Hi,
i am calculating the tree level process e+ e- -> t t~ only with an Z exchange, so no photon is involved. After the calculation i took this squared element and wanted to check whether it fits numerically for a specific phase space point
by comparing it for example with MadGraph. It turns out that both values differ, so i calculated this process by hand and i see that i obtain a different result than FeynCalc does and my result fits with
the result from MadGraph. The difference can be traced back to the contraction of the Levi Civita tensors occurring due to the gamma5 in the vertices. Your implementation seems to use the opposite sign in comparison to the usual definitions and this sign difference causes
the result to be wrong. You can see it for example in the help menu when you enter "Levi Civita" in the search field. There you find the following example:
In[7]:= t1 =
LeviCivita[\[Alpha], \[Beta], \[Gamma], \[Rho]].LeviCivita[\[Alpha], \
\[Beta], \[Gamma], \[Rho]]
In[8]:= Contract[t1]
Out[8]= -D^4+6 D^3-11 D^2+6 D
Setting D->4 in the result leads to -24, contrary to the usual definition of 24. In the calculation one obtains:
In[150]:=
LeviCivita[\[Mu], \[Mu]C, \[Nu], \[Rho]]*
LeviCivita[\[Mu], \[Mu]C, \[Alpha], \[Beta]] // Contract
Out[150]= 2 Overscript[g, _]^(\[Alpha]\[Rho]) Overscript[g, _]^(\[Beta]\[Nu])-2 Overscript[g, _]^(\[Alpha]\[Nu]) Overscript[g, _]^(\[Beta]\[Rho])

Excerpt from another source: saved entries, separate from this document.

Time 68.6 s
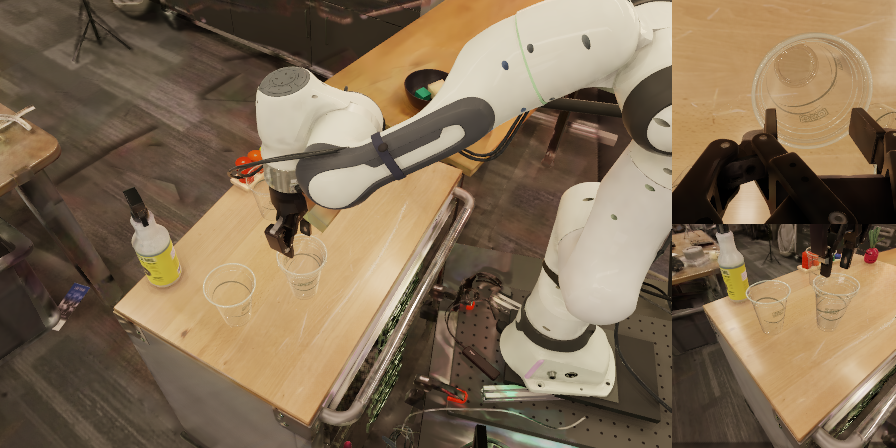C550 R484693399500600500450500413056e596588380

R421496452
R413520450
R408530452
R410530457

where the sign is again different to the usual definition. Is it possible to cure this different sign such that i obtain a correct result? Ultimately, i would like to calculate processes like e+ e- -> t t~ g or with another gluon in the final state. By the way your result is the same as in FORM.
Thank you for your help.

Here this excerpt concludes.